Robotica, intelligenza artificiale (IA) e apprendimento automatico (machine learning) hanno effetti sociali, politici e commerciali, stanno trasformando molti settori industriali e spiazzano molti posti di lavoro. Recenti ricerche stimano che il 40-50% di tutti i posti di lavoro sono ad “alto rischio” di essere automatizzati nei prossimi 20 anni.

In questo contesto, l’introduzione di forme di tassazione dei robot o di reddito di cittadinanza vengono spesso citati come un modo per ridistribuire i vantaggi di queste tecnologie, ma non è ancora chiaro come ciò potrebbe essere finanziato né in quale misura.
Ciò significa che la tecnologia sarà un distruttore di lavoro, al netto delle nuove professioni che si verranno a creare?

È comune considerare le nuove tecnologie come concorrenti piuttosto che complementari per gli esseri umani, specialmente nel crescente timore che l’IA minacci il nostro lavoro. Tuttavia le rivoluzioni del passato hanno di fatto aumentato la produttività e portato alla creazione di nuovi posti di lavoro, aumentando l’occupazione complessiva.

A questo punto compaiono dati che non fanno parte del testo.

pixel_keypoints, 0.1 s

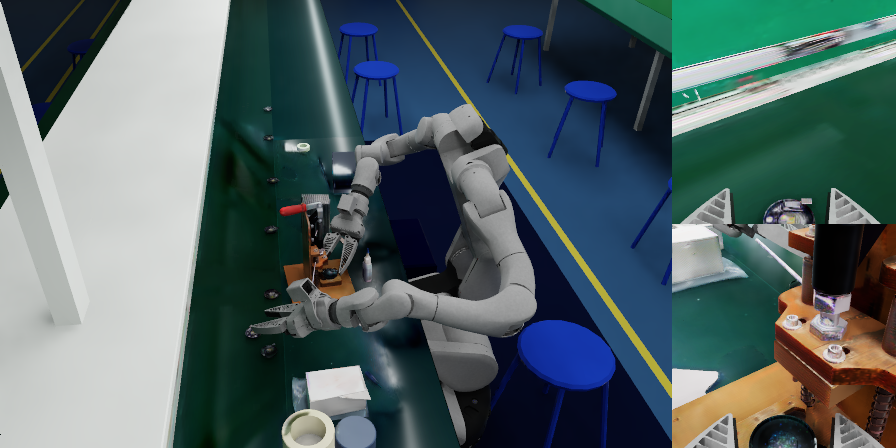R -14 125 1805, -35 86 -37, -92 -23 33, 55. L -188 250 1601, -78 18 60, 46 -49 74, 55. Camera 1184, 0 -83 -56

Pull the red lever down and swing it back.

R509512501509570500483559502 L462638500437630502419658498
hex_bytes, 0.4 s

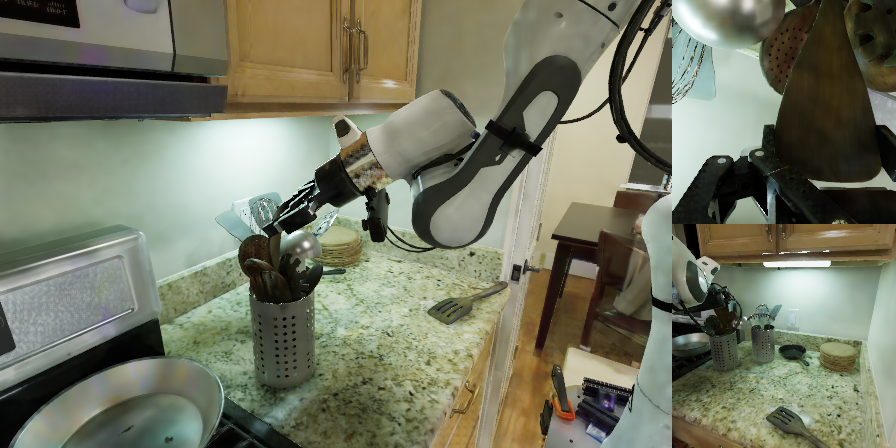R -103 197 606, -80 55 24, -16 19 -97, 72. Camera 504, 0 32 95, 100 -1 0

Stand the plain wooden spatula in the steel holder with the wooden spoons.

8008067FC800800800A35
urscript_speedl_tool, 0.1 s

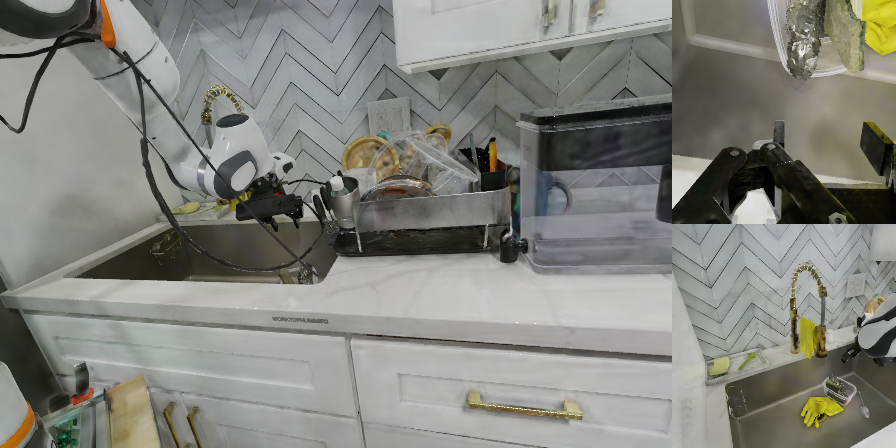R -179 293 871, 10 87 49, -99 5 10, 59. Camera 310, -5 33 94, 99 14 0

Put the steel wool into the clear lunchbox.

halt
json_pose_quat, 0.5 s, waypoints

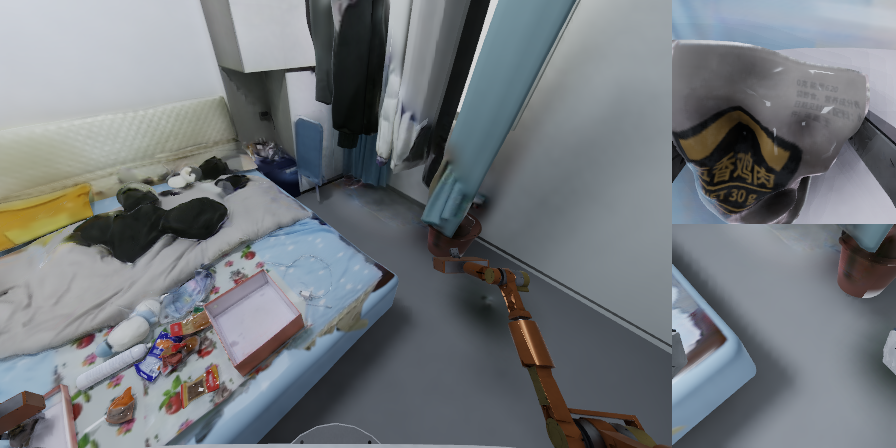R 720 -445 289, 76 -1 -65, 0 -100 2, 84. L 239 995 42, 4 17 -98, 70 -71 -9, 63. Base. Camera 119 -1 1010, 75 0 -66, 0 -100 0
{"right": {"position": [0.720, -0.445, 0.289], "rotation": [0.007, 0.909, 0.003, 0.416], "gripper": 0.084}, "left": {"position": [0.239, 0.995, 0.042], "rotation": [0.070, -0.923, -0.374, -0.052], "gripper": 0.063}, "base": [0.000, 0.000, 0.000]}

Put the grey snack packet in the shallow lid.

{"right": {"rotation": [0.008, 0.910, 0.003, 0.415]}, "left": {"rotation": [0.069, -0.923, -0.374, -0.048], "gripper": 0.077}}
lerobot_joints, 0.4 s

La natura del lavoro si è costantemente evoluta nel tempo; alcuni compiti sono stati delegati alla tecnologia mentre sono emerse nuove occupazioni. Non è ancora chiaro quali attività l’IA creerà, ma le tendenze attuali prevedono che alcuni lavori siano ragionevolmente “sicuri” a breve termine, in particolare quelli che richiedono:

  • ampio contatto umano
  • abilità sociali
  • pensiero strategico e creativo
  • gestione dell’ambiguità e dell’imprevedibilità.

L’IA non può (ancora) sostituire gli umani quando sono richiesti creatività, percezione e pensiero astratto: i sistemi di intelligenza artificiale possono fungere da partner in grado di aumentare e migliorare molti aspetti del lavoro e della vita. La realtà è che le macchine sono migliori di noi nel macinare numeri, calcolare, memorizzare, prevedere ed eseguire movimenti precisi; i robot ci liberano di compiti noiosi, pericolosi e fisicamente impegnativi.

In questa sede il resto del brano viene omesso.